Quella del Don Chisciotte di Cervantes è la storia di un lettore non più in grado di distinguere la vita dal sogno: non vede la realtà effettuale, ma una dimensione immaginaria e illusoria che, tuttavia, è da lui sentita come vera perché aderisce alla sostanza del suo desiderio, un desiderio completamente modellato (e mediato) sul personaggio di Amadigi di Gaula. Don Chisciotte ambisce a diventare come l’eroe del suo sogno e a restaurare le ormai tramontate virtù e convenzioni del mondo cavalleresco, in una realtà da esse ben lontana.

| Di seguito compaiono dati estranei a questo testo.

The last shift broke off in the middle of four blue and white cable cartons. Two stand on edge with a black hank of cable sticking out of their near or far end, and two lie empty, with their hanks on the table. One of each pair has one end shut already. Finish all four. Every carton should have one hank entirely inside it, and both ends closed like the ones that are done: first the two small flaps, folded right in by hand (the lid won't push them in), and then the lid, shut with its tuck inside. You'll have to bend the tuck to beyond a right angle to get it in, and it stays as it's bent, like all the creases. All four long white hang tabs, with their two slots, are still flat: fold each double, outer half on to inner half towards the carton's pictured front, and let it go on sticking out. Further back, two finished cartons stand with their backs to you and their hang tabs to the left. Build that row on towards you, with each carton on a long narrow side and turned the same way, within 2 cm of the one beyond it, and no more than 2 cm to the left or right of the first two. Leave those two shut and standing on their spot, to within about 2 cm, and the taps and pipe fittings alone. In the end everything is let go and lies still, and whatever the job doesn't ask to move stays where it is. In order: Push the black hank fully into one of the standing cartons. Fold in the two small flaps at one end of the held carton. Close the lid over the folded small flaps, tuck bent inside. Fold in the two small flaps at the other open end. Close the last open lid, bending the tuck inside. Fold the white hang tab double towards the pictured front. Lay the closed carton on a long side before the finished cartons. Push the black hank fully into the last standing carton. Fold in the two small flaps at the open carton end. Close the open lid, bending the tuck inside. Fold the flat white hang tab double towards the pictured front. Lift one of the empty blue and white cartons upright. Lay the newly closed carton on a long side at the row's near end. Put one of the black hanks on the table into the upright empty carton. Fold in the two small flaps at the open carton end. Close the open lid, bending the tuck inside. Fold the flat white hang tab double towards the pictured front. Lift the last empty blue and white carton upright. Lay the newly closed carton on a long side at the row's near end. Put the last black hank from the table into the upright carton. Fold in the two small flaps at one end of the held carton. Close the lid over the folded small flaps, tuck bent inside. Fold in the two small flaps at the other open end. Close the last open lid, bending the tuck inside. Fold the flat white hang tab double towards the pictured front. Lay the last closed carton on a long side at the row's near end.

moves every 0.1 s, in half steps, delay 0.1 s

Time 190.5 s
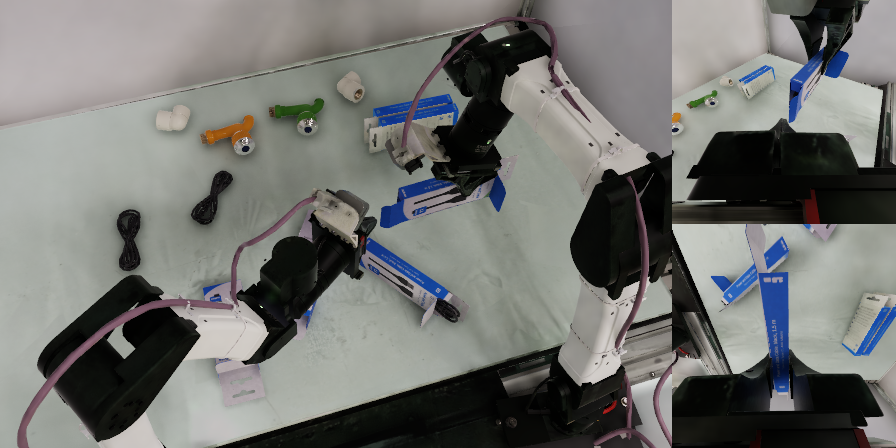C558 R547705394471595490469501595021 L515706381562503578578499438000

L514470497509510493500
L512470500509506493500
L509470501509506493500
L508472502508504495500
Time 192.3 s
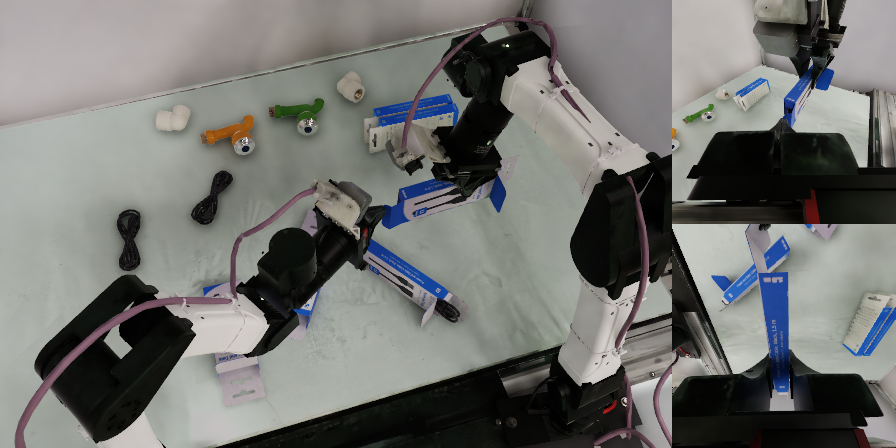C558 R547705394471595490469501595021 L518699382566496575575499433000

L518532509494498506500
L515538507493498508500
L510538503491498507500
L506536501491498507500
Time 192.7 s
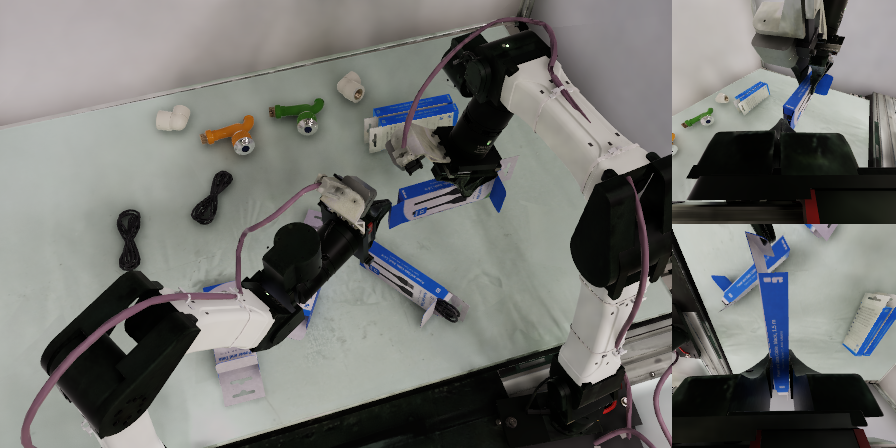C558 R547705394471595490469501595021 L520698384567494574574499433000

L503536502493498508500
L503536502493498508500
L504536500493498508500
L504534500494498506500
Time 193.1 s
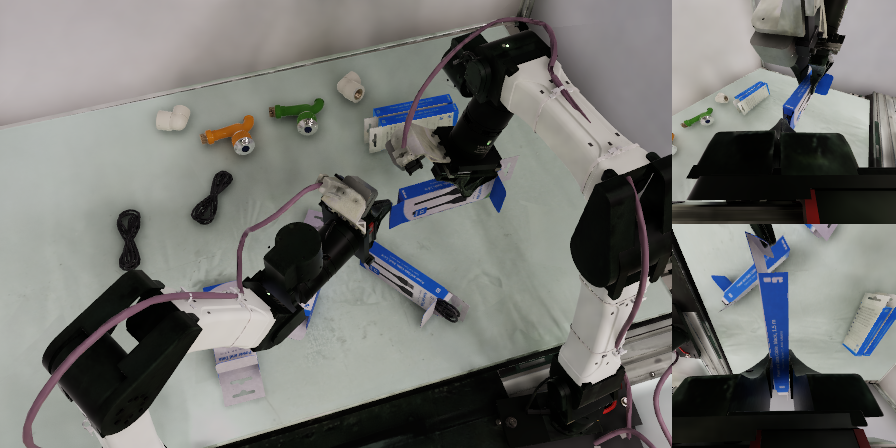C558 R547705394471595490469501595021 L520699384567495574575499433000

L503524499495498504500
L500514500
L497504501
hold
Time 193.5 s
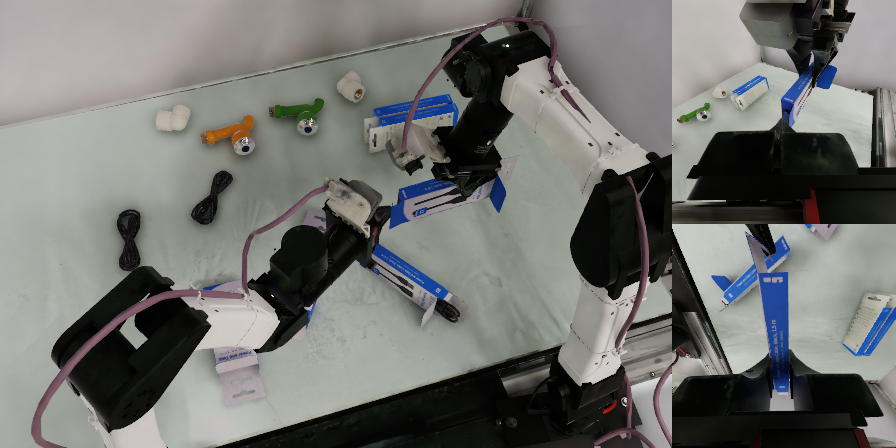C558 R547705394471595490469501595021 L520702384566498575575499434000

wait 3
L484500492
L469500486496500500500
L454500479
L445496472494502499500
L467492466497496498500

Sull’onda del naturalismo francese e dalla magistrale penna di Flaubert nasce, invece, una delle prime eroine femminili del romanzo: Madame Bovary. Accompagnata nella sua crescita dalla segreta lettura di romanzi amorosi, Emma sogna la vita lussuosa e gli amori fiabeschi delle paladine dei suoi libri. Nutrita di grandi illusioni, mal sopporta la mediocrità della vita borghese e, incapace di arginare il suo desiderio irrealizzabile, sprofonda nel grigiore dell’esistenza. Emma decide, così, di intraprendere la via dell’adulterio, inseguendo amori vani ed effimeri, passioni impossibili in cui crede di riconoscere l’amore romanzesco a cui anelava e che il marito non era stato capace di donarle. Sperpera il suo denaro nel tentativo di condurre la vita lussuosa che accomunava le protagoniste delle sue letture giovanili e attraverso cui crede di poter compensare la propria frustrazione esistenziale. Emma insegue quella pienezza della vita che, nella grossolanità della quotidinaità borghese, sembra continuamente sfuggirle e che è, invece, cifra del prestigio che contraddistingue i modelli a cui aspira. Dissipa se stessa fino al punto di non ritorno della banca rotta finanziaria e dei propri sogni. Non solo le eroine dei romanzi sono mediatrici tra Emma e i suoi desideri, ma la stessa Madame Bovary, secondo il giudice che decretò la censura del capolavoro di Flaubert, costituisce un potenziale modello e intermediario per le aspirazioni delle lettrici: la prima adultera della letteratura occidentale non incontra nessuna condanna morale da parte dell’autore. Flaubert, secondo i principi del naturalismo, si pone verso la propria opera come Dio nei confronti della creazione, presente ovunque ma visibile da nessuna parte, creando, così, la poesia dell’adulterio la cui principale attrice diventa modello potenzialmente pericoloso per le giovani lettrici, capace di corrompere la purezza della loro virtù.